McDonald’s prides itself as “everyone’s food and drink destination,” said one of its spokespersons. They have been utilizing a variety of media to appeal to everyone, most especially to mothers, after having found out that most of their market are the Gen X consumers—35 to 46 years of age, born from 1965 to 1976—those that are most likely to own young families. In their bid to charm mothers, they updated their Happy Meals and tweaked their core menu in quality menu folders to give it a healthier impression.

Burger King has largely been targeting the younger audience over the years, particularly men, by using their King mascot and other eccentric creative. But they retired the King this year, and its new agency, McGarryBowen, have come up with new product-focused ads which essentially appeals to a wider audience.
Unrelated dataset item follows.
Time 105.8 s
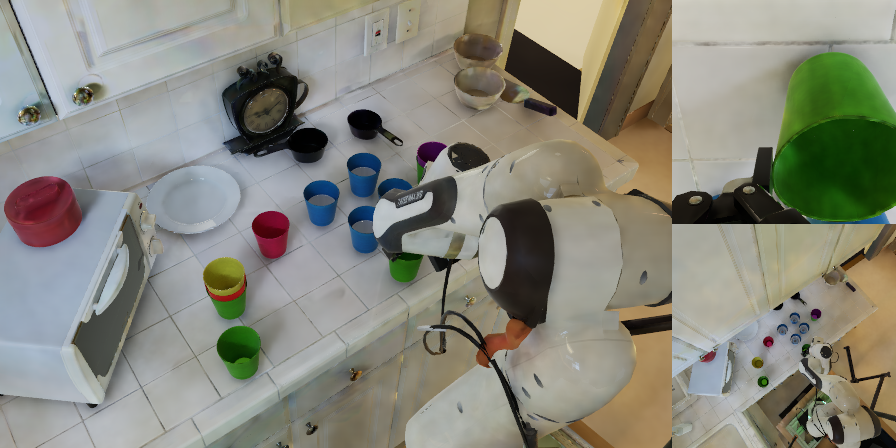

But this approach to target a broader market does not, of course, take out the millennials from the list. “The Millennials may have a high unemployment rate at this point, but they are still considered to be a veritable growing market, a group who insists on doing what they yearn to do,” said Technomic’s director of consumer research Sara Monnette. “While other generations would say that they will stop going to restaurants to save their money, Millennials would still go out and dine, but would choose to purchase the less expensive menu items in elegant menu folders, like value menus or dollar discounts.”

“Fast food restaurants will continue to attract their core users, which are the younger people,” said Giandelone. “But the idea is that they are right now exerting all efforts to attract the others as well.”